Close-up of the rotors in a Fialka cipher machine
Cryptanalysis (from the Greek kryptós, "hidden", and analýein, "to loosen" or "to untie") is the art and science of analyzing information systems in order to study the hidden aspects of the systems.[1] Cryptanalysis is used to breach cryptographic security systems and gain access to the contents of encrypted messages, even if the cryptographic key is unknown.

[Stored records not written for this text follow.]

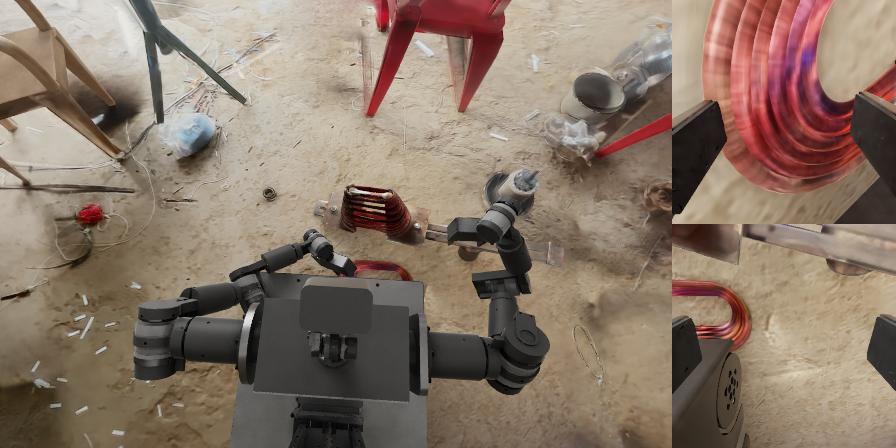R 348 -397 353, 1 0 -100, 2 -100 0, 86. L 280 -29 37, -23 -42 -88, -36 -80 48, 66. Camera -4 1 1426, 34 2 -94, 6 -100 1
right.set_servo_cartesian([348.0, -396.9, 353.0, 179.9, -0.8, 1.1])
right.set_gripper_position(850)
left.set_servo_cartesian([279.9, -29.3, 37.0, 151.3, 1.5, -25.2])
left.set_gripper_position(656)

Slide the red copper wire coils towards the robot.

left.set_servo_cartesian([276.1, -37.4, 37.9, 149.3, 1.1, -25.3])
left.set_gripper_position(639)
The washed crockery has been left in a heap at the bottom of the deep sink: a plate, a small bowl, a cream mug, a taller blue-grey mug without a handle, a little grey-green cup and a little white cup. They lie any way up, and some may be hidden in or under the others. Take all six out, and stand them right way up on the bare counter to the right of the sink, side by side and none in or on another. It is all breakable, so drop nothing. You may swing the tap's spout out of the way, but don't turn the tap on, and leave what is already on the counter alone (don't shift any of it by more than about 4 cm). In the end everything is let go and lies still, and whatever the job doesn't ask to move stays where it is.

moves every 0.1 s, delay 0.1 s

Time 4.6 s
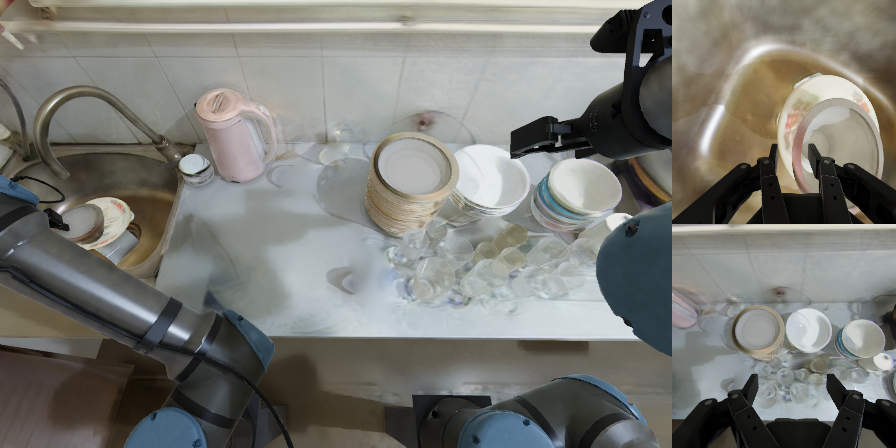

In addition to mathematical analysis of cryptographic algorithms, cryptanalysis also includes the study of side-channel attacks that do not target weaknesses in the cryptographic algorithms themselves, but instead exploit weaknesses in their implementation.
Even though the goal has been the same, the methods and techniques of cryptanalysis have changed drastically through the history of cryptography, adapting to increasing cryptographic complexity, ranging from the pen-and-paper methods of the past, through machines like Bombes and Colossus computers at Bletchley Park in World War II, to the mathematically advanced computerized schemes of the present. Methods for breaking modern cryptosystems often involve solving carefully constructed problems in pure mathematics, the best-known being integer factorization.

Overview

Given some encrypted data ("ciphertext"), the goal of the cryptanalyst is to gain as much information as possible about the original, unencrypted data ("plaintext").